All therapy is currently online, using HIPAA compliant telehealth platforms.
Therapy consists of weekly sessions and may progress to bi-weekly and booster (check-in) sessions. After taking a history, we will create a treatment plan together determined by your goals. I will help guide you through this collaboration. I usually begin with self-regulation skills, working with clients to develop tools for emotion regulation. We may cover breath training, grounding skills, distress-tolerance skills, progressive muscle relaxation, self-talk, schema identification, and imagery work. We will work with your assumptive world- your set of beliefs about yourself and others -that are contributing to your distress. We will identify how these beliefs play out with others through observation and insight. This becomes the foundation for change.

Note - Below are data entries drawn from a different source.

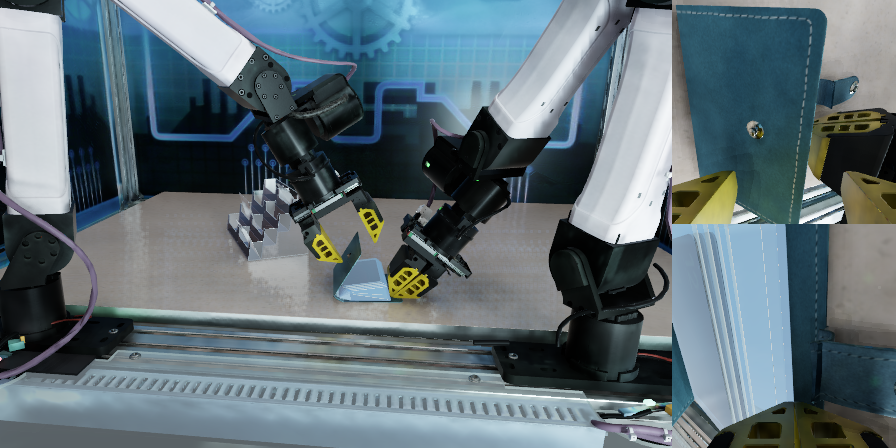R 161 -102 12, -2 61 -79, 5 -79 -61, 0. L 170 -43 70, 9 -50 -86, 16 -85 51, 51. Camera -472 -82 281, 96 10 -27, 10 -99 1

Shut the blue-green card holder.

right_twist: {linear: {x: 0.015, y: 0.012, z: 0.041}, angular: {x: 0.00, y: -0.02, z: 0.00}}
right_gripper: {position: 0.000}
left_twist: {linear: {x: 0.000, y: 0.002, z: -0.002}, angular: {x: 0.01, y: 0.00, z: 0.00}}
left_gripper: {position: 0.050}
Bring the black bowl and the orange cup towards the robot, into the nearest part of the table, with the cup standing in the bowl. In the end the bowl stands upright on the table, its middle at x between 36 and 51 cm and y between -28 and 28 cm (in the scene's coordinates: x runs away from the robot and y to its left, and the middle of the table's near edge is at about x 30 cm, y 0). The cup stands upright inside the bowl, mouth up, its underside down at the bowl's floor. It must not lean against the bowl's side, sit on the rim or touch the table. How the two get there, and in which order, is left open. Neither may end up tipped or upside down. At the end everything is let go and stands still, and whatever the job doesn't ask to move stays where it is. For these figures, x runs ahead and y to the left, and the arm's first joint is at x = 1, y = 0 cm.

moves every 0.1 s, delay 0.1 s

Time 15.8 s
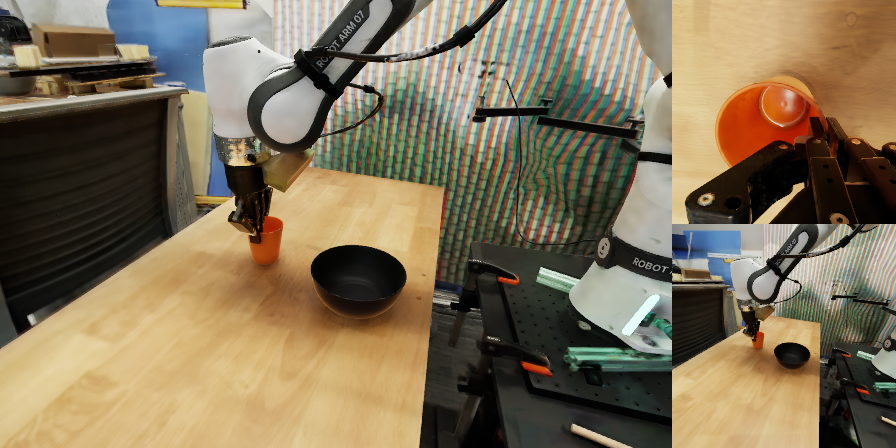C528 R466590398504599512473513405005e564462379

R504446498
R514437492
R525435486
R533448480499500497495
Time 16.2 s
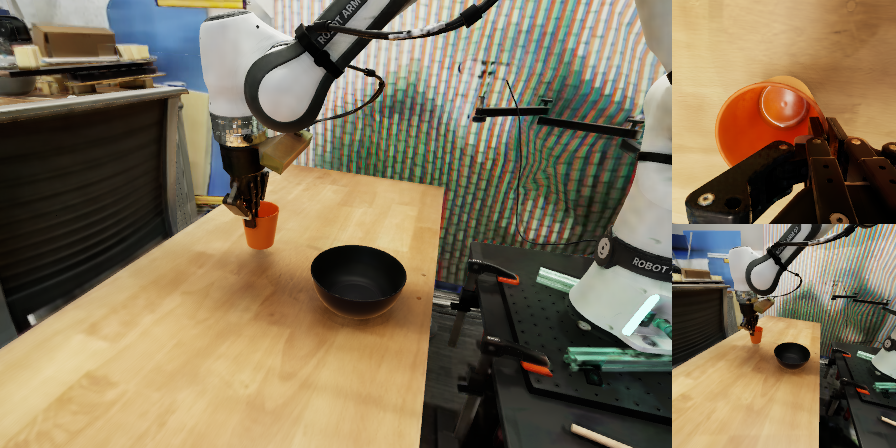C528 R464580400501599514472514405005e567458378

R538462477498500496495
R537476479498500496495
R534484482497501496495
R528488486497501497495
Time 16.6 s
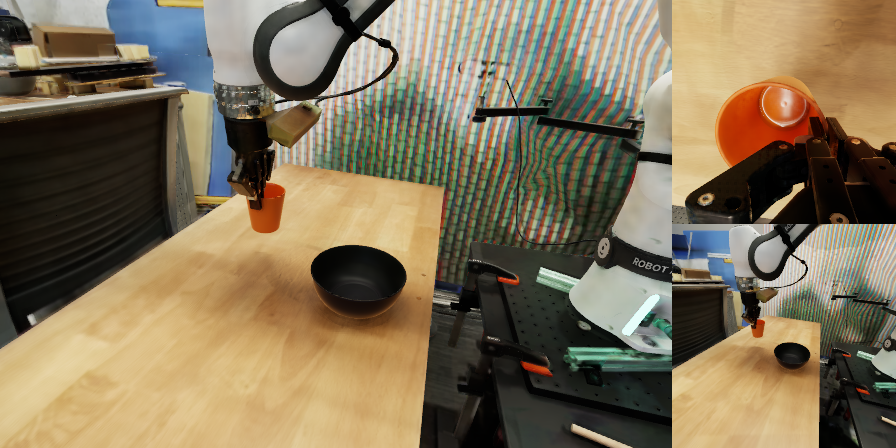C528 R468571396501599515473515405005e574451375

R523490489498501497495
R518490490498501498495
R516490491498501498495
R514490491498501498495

I am certified in advanced level training in Maternal Mental Health through both the IPT and Postpartum Support International institutes. Perinatal psychotherapy is a specialized approach to psychotherapy for pregnant and postpartum mothers. Postpartum depression (a term used to describe many postpartum experiences including depression, anxiety, OCD, psychosis, and traumatic birth experiences) affects around 10-20% of mothers worldwide. There are biological, psychological, spiritual and social factors that contribute to the likelihood of this happening. Unfortunately, many mothers don't receive the services they need because their distress may not look like typical depression. For many mothers, intrusive thoughts, high anxiety, or overwhelming fears may be the dominant presentation.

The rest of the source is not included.